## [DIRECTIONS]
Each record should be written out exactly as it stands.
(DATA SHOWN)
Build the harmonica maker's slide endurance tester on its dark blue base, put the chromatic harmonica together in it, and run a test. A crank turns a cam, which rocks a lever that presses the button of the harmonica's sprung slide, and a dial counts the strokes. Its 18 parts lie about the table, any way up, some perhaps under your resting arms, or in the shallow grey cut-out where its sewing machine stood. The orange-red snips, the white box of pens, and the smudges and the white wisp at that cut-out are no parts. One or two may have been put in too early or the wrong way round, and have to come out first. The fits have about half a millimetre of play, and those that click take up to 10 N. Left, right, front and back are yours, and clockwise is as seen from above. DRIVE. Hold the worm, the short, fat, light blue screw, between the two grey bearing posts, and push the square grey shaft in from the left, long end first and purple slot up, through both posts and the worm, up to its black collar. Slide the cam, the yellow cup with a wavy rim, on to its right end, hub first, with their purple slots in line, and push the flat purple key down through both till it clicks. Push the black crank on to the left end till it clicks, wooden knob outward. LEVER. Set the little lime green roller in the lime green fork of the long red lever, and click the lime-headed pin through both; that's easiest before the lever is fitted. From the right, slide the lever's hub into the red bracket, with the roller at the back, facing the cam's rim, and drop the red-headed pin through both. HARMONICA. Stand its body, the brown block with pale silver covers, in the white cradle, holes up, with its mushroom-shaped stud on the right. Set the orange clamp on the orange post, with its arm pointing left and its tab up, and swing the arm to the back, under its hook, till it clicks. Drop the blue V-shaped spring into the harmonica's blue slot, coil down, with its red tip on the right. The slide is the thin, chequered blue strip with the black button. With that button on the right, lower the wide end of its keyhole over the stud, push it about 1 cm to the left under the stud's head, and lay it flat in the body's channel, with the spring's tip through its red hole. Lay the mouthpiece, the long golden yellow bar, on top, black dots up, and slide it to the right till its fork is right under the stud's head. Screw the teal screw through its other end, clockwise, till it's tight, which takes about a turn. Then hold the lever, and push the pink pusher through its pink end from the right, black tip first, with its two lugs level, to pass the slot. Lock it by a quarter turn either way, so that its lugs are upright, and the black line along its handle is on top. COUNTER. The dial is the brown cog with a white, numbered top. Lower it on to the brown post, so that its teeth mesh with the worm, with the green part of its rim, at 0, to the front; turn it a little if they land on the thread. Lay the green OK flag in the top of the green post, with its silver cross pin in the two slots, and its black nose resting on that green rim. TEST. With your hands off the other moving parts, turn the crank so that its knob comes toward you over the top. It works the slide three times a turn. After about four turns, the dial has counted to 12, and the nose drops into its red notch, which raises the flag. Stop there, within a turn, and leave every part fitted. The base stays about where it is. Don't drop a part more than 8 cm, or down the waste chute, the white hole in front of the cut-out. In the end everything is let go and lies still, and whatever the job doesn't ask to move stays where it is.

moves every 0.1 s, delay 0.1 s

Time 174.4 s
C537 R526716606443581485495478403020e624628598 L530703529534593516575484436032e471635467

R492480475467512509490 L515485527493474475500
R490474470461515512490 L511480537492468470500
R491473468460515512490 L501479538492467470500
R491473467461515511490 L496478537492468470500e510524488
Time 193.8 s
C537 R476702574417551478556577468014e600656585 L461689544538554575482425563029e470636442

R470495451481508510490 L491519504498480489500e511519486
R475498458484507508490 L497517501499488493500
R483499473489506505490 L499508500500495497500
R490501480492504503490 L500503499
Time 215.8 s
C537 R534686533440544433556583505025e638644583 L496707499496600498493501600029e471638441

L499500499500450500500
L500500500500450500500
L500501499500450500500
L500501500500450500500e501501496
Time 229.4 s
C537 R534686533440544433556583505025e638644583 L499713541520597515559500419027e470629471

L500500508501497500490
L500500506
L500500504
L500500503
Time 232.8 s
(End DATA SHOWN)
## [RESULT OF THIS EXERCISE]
Build the harmonica maker's slide endurance tester on its dark blue base, put the chromatic harmonica together in it, and run a test. A crank turns a cam, which rocks a lever that presses the button of the harmonica's sprung slide, and a dial counts the strokes. Its 18 parts lie about the table, any way up, some perhaps under your resting arms, or in the shallow grey cut-out where its sewing machine stood. The orange-red snips, the white box of pens, and the smudges and the white wisp at that cut-out are no parts. One or two may have been put in too early or the wrong way round, and have to come out first. The fits have about half a millimetre of play, and those that click take up to 10 N. Left, right, front and back are yours, and clockwise is as seen from above. DRIVE. Hold the worm, the short, fat, light blue screw, between the two grey bearing posts, and push the square grey shaft in from the left, long end first and purple slot up, through both posts and the worm, up to its black collar. Slide the cam, the yellow cup with a wavy rim, on to its right end, hub first, with their purple slots in line, and push the flat purple key down through both till it clicks. Push the black crank on to the left end till it clicks, wooden knob outward. LEVER. Set the little lime green roller in the lime green fork of the long red lever, and click the lime-headed pin through both; that's easiest before the lever is fitted. From the right, slide the lever's hub into the red bracket, with the roller at the back, facing the cam's rim, and drop the red-headed pin through both. HARMONICA. Stand its body, the brown block with pale silver covers, in the white cradle, holes up, with its mushroom-shaped stud on the right. Set the orange clamp on the orange post, with its arm pointing left and its tab up, and swing the arm to the back, under its hook, till it clicks. Drop the blue V-shaped spring into the harmonica's blue slot, coil down, with its red tip on the right. The slide is the thin, chequered blue strip with the black button. With that button on the right, lower the wide end of its keyhole over the stud, push it about 1 cm to the left under the stud's head, and lay it flat in the body's channel, with the spring's tip through its red hole. Lay the mouthpiece, the long golden yellow bar, on top, black dots up, and slide it to the right till its fork is right under the stud's head. Screw the teal screw through its other end, clockwise, till it's tight, which takes about a turn. Then hold the lever, and push the pink pusher through its pink end from the right, black tip first, with its two lugs level, to pass the slot. Lock it by a quarter turn either way, so that its lugs are upright, and the black line along its handle is on top. COUNTER. The dial is the brown cog with a white, numbered top. Lower it on to the brown post, so that its teeth mesh with the worm, with the green part of its rim, at 0, to the front; turn it a little if they land on the thread. Lay the green OK flag in the top of the green post, with its silver cross pin in the two slots, and its black nose resting on that green rim. TEST. With your hands off the other moving parts, turn the crank so that its knob comes toward you over the top. It works the slide three times a turn. After about four turns, the dial has counted to 12, and the nose drops into its red notch, which raises the flag. Stop there, within a turn, and leave every part fitted. The base stays about where it is. Don't drop a part more than 8 cm, or down the waste chute, the white hole in front of the cut-out. In the end everything is let go and lies still, and whatever the job doesn't ask to move stays where it is.

moves every 0.1 s, delay 0.1 s

Time 174.4 s
C537 R526716606443581485495478403020e624628598 L530703529534593516575484436032e471635467

R492480475467512509490 L515485527493474475500
R490474470461515512490 L511480537492468470500
R491473468460515512490 L501479538492467470500
R491473467461515511490 L496478537492468470500e510524488
Time 193.8 s
C537 R476702574417551478556577468014e600656585 L461689544538554575482425563029e470636442

R470495451481508510490 L491519504498480489500e511519486
R475498458484507508490 L497517501499488493500
R483499473489506505490 L499508500500495497500
R490501480492504503490 L500503499
Time 215.8 s
C537 R534686533440544433556583505025e638644583 L496707499496600498493501600029e471638441

L499500499500450500500
L500500500500450500500
L500501499500450500500
L500501500500450500500e501501496
Time 229.4 s
C537 R534686533440544433556583505025e638644583 L499713541520597515559500419027e470629471

L500500508501497500490
L500500506
L500500504
L500500503
Time 232.8 s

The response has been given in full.